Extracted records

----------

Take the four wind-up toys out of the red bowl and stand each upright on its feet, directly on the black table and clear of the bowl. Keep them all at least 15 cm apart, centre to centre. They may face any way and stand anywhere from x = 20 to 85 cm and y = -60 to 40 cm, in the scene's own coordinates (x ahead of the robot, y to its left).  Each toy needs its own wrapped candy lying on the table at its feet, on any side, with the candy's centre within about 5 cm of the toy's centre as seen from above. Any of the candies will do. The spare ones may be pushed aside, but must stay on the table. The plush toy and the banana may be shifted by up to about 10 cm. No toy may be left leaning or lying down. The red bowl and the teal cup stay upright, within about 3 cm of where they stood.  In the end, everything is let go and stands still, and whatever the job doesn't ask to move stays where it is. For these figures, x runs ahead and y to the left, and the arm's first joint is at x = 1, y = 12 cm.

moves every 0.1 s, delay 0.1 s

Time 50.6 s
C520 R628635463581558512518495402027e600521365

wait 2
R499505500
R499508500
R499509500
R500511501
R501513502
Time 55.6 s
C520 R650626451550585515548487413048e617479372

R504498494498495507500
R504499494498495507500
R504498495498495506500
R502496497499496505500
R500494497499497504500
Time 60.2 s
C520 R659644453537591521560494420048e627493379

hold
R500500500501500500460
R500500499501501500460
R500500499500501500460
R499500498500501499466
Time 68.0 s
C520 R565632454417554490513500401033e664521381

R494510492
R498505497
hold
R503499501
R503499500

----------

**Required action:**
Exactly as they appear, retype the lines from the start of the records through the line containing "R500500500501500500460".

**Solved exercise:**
Take the four wind-up toys out of the red bowl and stand each upright on its feet, directly on the black table and clear of the bowl. Keep them all at least 15 cm apart, centre to centre. They may face any way and stand anywhere from x = 20 to 85 cm and y = -60 to 40 cm, in the scene's own coordinates (x ahead of the robot, y to its left).  Each toy needs its own wrapped candy lying on the table at its feet, on any side, with the candy's centre within about 5 cm of the toy's centre as seen from above. Any of the candies will do. The spare ones may be pushed aside, but must stay on the table. The plush toy and the banana may be shifted by up to about 10 cm. No toy may be left leaning or lying down. The red bowl and the teal cup stay upright, within about 3 cm of where they stood.  In the end, everything is let go and stands still, and whatever the job doesn't ask to move stays where it is. For these figures, x runs ahead and y to the left, and the arm's first joint is at x = 1, y = 12 cm.

moves every 0.1 s, delay 0.1 s

Time 50.6 s
C520 R628635463581558512518495402027e600521365

wait 2
R499505500
R499508500
R499509500
R500511501
R501513502
Time 55.6 s
C520 R650626451550585515548487413048e617479372

R504498494498495507500
R504499494498495507500
R504498495498495506500
R502496497499496505500
R500494497499497504500
Time 60.2 s
C520 R659644453537591521560494420048e627493379

hold
R500500500501500500460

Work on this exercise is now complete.